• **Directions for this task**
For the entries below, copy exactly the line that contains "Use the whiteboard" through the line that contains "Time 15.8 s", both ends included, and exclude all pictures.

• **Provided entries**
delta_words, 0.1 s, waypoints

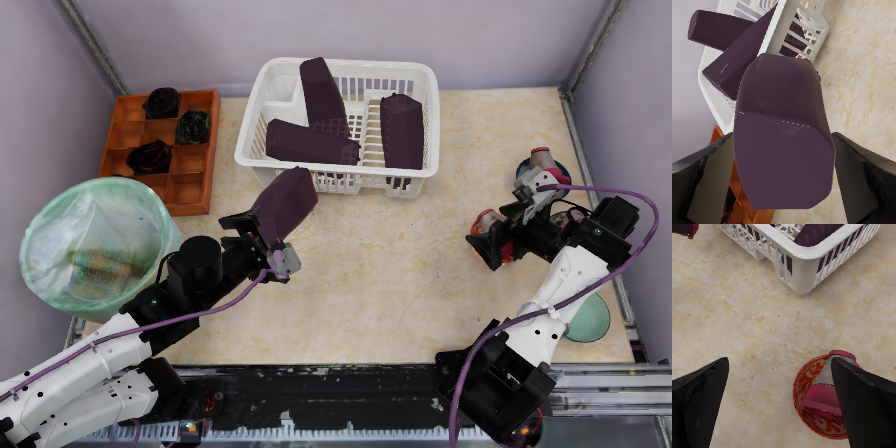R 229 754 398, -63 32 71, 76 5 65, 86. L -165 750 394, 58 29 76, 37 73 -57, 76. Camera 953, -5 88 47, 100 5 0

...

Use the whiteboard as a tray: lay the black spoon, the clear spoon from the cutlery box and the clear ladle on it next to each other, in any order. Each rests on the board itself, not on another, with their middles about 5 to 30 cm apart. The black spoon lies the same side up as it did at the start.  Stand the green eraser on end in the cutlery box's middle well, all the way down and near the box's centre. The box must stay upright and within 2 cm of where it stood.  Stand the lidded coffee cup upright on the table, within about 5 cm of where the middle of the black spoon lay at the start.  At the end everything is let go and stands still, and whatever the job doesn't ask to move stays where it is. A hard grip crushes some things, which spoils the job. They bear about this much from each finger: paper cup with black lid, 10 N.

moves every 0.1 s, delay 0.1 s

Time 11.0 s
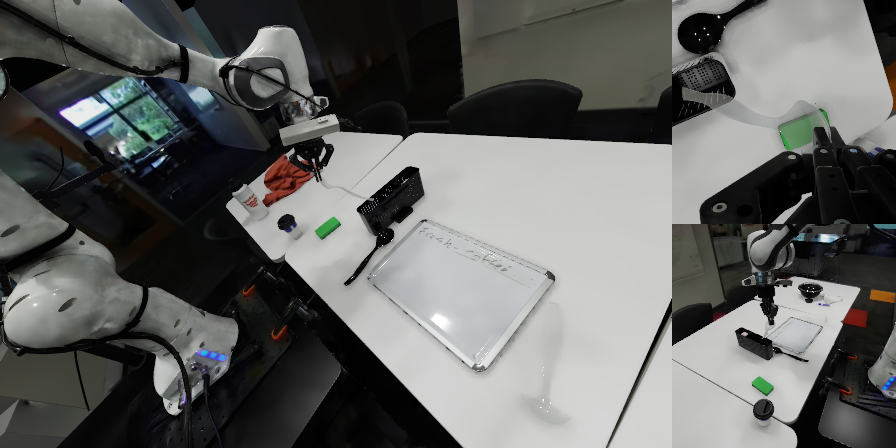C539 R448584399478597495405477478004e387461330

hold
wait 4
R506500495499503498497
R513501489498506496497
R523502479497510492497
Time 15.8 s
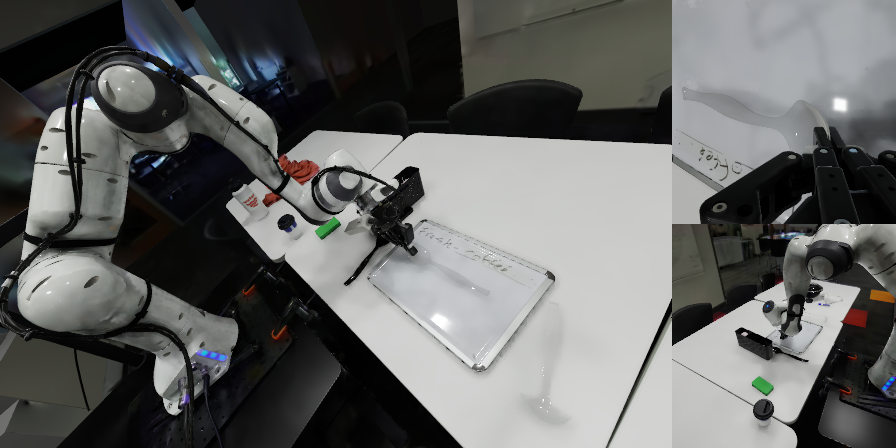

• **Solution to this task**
Use the whiteboard as a tray: lay the black spoon, the clear spoon from the cutlery box and the clear ladle on it next to each other, in any order. Each rests on the board itself, not on another, with their middles about 5 to 30 cm apart. The black spoon lies the same side up as it did at the start.  Stand the green eraser on end in the cutlery box's middle well, all the way down and near the box's centre. The box must stay upright and within 2 cm of where it stood.  Stand the lidded coffee cup upright on the table, within about 5 cm of where the middle of the black spoon lay at the start.  At the end everything is let go and stands still, and whatever the job doesn't ask to move stays where it is. A hard grip crushes some things, which spoils the job. They bear about this much from each finger: paper cup with black lid, 10 N.

moves every 0.1 s, delay 0.1 s

Time 11.0 s
C539 R448584399478597495405477478004e387461330

hold
wait 4
R506500495499503498497
R513501489498506496497
R523502479497510492497
Time 15.8 s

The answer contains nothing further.